[PATCH v3 00/19] midx: incremental multi-pack indexes, part one

[Date Prev][Date Next][Thread Prev][Thread Next][Date Index][Thread Index]

 



This series implements incremental MIDXs, which allow for storing
a MIDX across multiple layers, each with their own distinct set of
packs.

This round is also similar to the previous one, but is rebased on
current 'master' (406f326d27 (The second batch, 2024-08-01)) and has
been updated in response to review from Peff on the previous round.

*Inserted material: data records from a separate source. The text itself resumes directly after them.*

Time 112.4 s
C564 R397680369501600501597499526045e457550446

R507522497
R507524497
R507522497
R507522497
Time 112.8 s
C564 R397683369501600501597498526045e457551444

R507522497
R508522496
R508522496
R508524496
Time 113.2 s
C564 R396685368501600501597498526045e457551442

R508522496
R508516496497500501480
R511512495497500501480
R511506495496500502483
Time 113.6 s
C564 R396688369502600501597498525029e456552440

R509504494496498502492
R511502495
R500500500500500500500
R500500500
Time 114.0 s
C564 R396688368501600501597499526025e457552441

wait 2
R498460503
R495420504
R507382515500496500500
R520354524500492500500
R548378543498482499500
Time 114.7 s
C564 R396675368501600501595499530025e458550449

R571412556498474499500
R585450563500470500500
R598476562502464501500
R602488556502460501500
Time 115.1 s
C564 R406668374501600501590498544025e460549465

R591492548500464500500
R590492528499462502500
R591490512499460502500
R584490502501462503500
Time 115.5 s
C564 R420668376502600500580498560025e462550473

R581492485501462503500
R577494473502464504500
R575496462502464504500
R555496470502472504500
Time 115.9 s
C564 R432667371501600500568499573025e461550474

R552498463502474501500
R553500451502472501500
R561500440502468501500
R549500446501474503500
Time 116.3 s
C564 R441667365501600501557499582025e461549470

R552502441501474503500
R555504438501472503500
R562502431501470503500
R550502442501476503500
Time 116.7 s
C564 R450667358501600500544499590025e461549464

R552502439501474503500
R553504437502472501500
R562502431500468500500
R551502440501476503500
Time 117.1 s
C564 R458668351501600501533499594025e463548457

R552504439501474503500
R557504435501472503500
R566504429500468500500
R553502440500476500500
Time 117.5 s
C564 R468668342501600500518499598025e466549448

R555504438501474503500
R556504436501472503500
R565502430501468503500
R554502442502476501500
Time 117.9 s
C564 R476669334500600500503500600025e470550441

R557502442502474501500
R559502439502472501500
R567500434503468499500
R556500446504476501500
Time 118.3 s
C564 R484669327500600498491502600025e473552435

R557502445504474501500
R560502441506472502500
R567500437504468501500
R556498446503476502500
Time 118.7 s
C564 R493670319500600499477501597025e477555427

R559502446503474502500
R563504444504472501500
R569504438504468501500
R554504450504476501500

As usual, a range-diff is below, but the main changes since last time
are as follows:

  - Documentation improvements to clarify what happens when both an
    incremental- and non-incremental MIDX are both present in a
    repository.

  - Commit message typofix on 3/19 to fix an error in one of the
    technical examples.

  - Dropped a custom 'local_pack_int_id' in 4/19 to make the remaining
    diff easier to read.

  - Minor bugfix in 7/19 where we incorrectly terminated the object
    abbreviation disambiguation step for incremental MIDXs.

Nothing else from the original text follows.